Аришкин бунт, известие о бегстве Ивашкова переполошили Евсея. Ему стало мерещиться, что Аришка непременно продаст его. Донесет властям все, что знает. Тогда могут распутать и то, как попал вех в ограду к Синкиным. Хотя и темна была ночь, да чем черт не шутит! Попутал его бес, попутал!.. Разве ж думал он, что колхозная корова отравится? Боже упаси! Да и тыкву тогда — кто знал, что Ланька в колхозный телятник ее поволокет? С фермы, случалось, комбикорма для своей скотины таскали, а чтобы из дому на ферму — такое ему и в голову не пришло.
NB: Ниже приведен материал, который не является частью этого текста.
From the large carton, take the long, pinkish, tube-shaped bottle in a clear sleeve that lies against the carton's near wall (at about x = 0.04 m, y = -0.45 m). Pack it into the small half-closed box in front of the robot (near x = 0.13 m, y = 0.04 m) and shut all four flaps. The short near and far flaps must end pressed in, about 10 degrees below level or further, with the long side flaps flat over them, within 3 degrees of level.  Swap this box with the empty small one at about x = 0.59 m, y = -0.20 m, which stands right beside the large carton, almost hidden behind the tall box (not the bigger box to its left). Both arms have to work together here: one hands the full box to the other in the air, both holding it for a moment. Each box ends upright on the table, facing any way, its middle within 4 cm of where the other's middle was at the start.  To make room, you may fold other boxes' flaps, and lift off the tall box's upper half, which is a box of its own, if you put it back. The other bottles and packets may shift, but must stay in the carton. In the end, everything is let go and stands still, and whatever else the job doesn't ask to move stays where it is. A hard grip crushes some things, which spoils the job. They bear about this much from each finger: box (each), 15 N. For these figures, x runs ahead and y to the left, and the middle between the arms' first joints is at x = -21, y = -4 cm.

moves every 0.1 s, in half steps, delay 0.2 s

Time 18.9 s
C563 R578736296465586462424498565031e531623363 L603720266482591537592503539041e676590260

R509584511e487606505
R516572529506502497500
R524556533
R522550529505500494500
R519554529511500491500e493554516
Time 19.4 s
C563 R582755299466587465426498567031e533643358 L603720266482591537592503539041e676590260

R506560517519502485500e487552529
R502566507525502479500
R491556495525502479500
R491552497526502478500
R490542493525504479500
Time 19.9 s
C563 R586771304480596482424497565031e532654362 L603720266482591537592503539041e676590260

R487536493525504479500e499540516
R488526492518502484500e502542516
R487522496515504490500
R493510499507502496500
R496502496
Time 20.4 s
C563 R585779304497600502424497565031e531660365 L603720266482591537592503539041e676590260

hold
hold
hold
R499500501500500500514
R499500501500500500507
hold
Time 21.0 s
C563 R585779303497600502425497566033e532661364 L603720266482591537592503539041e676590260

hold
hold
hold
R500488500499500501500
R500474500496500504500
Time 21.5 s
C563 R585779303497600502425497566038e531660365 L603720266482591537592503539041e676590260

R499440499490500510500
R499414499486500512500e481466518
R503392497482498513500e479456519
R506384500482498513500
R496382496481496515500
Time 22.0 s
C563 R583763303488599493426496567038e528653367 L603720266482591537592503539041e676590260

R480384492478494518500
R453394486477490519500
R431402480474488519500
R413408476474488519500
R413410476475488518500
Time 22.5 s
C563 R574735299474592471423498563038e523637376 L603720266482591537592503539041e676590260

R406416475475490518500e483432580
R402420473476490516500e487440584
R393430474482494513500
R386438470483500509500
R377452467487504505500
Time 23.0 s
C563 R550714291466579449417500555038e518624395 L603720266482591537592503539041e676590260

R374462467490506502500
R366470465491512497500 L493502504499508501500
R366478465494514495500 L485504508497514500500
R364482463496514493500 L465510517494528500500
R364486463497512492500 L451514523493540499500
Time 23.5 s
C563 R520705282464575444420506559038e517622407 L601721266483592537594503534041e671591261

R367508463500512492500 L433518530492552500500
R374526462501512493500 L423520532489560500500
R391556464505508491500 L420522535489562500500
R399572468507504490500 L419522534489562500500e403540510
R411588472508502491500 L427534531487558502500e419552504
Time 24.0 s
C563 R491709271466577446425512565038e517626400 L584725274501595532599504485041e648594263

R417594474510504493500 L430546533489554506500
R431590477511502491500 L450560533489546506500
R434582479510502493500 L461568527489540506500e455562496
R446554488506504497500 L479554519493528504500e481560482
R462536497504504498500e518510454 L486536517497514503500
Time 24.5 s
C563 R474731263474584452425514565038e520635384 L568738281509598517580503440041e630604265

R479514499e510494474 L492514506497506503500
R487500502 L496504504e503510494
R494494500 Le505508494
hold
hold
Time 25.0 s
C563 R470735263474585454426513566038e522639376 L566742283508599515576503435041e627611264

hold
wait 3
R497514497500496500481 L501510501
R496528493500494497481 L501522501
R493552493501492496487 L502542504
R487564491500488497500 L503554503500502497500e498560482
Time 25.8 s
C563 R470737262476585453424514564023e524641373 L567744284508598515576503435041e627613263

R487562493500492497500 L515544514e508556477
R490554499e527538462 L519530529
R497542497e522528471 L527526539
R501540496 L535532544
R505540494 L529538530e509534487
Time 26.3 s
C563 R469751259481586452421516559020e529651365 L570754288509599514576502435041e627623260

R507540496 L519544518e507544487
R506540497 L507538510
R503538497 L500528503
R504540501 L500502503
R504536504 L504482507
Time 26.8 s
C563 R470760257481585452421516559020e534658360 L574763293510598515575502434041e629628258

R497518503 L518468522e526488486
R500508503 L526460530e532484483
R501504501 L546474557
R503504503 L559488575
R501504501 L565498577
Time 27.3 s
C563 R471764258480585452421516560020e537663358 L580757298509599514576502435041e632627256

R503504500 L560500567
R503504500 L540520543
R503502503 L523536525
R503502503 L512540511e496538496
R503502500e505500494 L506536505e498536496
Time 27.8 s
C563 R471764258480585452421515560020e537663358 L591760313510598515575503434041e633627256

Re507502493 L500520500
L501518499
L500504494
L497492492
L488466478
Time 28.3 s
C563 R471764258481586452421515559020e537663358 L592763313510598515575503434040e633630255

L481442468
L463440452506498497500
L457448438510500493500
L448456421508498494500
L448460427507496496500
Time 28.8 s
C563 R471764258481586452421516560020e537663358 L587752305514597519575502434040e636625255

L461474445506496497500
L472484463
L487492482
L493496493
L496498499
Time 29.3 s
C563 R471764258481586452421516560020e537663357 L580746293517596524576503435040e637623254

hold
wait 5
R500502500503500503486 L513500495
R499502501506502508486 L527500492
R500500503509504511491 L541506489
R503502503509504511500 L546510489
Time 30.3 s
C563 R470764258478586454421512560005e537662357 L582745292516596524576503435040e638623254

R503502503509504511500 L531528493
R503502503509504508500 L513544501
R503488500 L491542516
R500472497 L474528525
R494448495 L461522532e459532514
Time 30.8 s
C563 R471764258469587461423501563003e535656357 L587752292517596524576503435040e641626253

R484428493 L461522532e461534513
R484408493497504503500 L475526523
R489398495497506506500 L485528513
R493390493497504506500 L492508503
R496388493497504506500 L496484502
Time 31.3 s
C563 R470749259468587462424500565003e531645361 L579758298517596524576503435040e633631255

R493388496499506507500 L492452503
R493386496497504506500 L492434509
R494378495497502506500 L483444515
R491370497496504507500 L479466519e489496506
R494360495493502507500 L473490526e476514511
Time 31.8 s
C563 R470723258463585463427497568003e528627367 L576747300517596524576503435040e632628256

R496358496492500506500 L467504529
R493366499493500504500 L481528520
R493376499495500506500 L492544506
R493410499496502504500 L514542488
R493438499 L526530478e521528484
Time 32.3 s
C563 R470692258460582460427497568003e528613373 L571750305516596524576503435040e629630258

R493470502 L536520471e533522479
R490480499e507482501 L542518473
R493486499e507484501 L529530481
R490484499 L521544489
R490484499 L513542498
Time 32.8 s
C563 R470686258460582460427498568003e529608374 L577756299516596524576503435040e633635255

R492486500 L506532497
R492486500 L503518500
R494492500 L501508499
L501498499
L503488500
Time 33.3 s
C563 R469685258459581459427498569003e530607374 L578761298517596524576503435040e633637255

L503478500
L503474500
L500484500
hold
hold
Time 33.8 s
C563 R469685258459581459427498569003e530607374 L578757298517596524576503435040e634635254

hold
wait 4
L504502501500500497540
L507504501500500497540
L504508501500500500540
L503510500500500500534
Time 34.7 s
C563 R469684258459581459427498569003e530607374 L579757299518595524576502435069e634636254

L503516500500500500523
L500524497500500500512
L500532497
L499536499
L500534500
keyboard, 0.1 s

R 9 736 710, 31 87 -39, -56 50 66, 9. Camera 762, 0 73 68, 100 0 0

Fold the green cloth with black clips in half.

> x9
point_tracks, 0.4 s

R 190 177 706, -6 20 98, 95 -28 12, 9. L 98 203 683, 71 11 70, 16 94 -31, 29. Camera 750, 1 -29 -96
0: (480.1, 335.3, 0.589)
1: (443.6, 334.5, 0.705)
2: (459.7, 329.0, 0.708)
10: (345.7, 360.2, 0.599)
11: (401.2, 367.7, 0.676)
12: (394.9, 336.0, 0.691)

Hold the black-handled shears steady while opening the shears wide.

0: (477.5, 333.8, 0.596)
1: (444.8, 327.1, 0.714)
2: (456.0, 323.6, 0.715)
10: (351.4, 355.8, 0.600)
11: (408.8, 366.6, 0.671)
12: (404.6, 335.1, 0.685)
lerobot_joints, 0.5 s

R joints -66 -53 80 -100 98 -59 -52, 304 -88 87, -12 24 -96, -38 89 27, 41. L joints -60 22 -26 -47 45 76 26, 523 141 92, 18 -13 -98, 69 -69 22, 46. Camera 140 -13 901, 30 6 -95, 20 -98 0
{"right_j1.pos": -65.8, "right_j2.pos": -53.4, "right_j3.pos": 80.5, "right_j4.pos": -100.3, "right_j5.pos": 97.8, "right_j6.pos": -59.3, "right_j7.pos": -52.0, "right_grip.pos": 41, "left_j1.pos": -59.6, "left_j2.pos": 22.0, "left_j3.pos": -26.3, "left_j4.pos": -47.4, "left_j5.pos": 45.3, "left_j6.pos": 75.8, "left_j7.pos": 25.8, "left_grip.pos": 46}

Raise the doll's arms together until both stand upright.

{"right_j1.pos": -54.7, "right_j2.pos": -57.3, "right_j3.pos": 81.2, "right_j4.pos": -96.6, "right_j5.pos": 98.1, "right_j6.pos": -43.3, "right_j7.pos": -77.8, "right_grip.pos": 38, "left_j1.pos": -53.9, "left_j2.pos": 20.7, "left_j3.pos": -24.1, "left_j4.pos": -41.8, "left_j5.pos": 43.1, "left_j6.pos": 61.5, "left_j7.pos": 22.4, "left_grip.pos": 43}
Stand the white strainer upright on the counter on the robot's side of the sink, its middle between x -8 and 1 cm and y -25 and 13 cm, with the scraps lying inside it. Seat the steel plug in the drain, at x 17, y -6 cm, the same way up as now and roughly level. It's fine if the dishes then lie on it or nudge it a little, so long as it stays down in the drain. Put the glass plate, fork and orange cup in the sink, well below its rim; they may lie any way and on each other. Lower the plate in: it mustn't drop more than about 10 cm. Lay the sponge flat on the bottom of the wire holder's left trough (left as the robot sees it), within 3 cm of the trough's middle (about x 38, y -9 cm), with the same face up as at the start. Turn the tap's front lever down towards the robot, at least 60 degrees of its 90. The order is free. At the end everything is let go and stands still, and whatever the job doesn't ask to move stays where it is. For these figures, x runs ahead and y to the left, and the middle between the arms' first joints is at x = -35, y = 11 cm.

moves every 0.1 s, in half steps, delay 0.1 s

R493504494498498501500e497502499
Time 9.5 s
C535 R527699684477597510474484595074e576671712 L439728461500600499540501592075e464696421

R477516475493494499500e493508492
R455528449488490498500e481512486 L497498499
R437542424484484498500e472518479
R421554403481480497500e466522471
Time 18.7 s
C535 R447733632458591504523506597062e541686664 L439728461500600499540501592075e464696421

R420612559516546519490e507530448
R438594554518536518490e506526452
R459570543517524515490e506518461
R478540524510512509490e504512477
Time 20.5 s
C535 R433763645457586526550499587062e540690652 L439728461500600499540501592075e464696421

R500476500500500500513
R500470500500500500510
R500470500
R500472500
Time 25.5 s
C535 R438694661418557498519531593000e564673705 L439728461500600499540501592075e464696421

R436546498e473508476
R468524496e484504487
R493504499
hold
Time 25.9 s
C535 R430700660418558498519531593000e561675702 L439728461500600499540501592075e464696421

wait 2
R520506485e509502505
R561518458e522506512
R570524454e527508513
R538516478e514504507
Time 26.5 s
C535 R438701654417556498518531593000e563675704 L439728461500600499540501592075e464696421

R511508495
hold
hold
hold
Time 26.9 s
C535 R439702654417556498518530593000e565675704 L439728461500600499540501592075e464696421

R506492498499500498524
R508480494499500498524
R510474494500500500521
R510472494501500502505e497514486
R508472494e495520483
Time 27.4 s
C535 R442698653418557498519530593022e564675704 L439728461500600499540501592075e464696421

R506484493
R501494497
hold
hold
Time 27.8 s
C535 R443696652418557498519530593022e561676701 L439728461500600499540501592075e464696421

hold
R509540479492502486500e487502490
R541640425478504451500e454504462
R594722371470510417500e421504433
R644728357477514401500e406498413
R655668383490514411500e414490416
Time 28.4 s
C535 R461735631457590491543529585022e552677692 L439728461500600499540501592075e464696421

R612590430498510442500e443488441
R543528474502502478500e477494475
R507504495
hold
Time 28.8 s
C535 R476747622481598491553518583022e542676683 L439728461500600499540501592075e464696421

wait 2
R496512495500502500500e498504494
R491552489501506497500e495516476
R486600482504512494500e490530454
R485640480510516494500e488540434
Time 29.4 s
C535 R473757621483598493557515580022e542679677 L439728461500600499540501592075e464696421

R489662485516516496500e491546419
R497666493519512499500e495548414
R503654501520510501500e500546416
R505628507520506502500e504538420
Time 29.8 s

Знамо, свидетелей не было. Никто тогда не догадался, что пригоршня веху в той тыкве примешана. Но коль начнет крутиться клубок — весь раскрутится. Ланьку эту, видно, сам господь бог хранит, а его, старого, бес путает. Потому, значит, что на сирот покусился. Грех, грех тяжкий! Теперь не миновать, поди, кары!

Жутко сделалось Евсею. И это, в придачу к болезни, совсем свалило его. Даже по нужде не хватало силенок выйти, приходилось, как малому дитю, пользоваться горшком.

Но когда смерть встала у изголовья, страх перед разоблачением отступил. Разоблачат или нет — это еще неизвестно. Можно вымолить и пощаду по старости. А с косой не поторгуешься…

И тогда Евсей решился прибегнуть к последнему средству. В дальнем углу кладовки имелся у него тайник. А в тайнике том припрятан был бесценный корень. Еще в японскую войну отец-солдат добыл его где-то в китайской стороне, сохранял потом долгие годы в великой тайне, потому что корень тот мог от смерти уберечь даже тогда, когда никакие врачи и лекарства помочь уже не могут. Отцу корень не понадобился, он утонул на сплаве. И стал беречь тот корень как зеницу ока Евсей, которому одному отец доверил тайну. Сберег до старости, а теперь вот приспичило…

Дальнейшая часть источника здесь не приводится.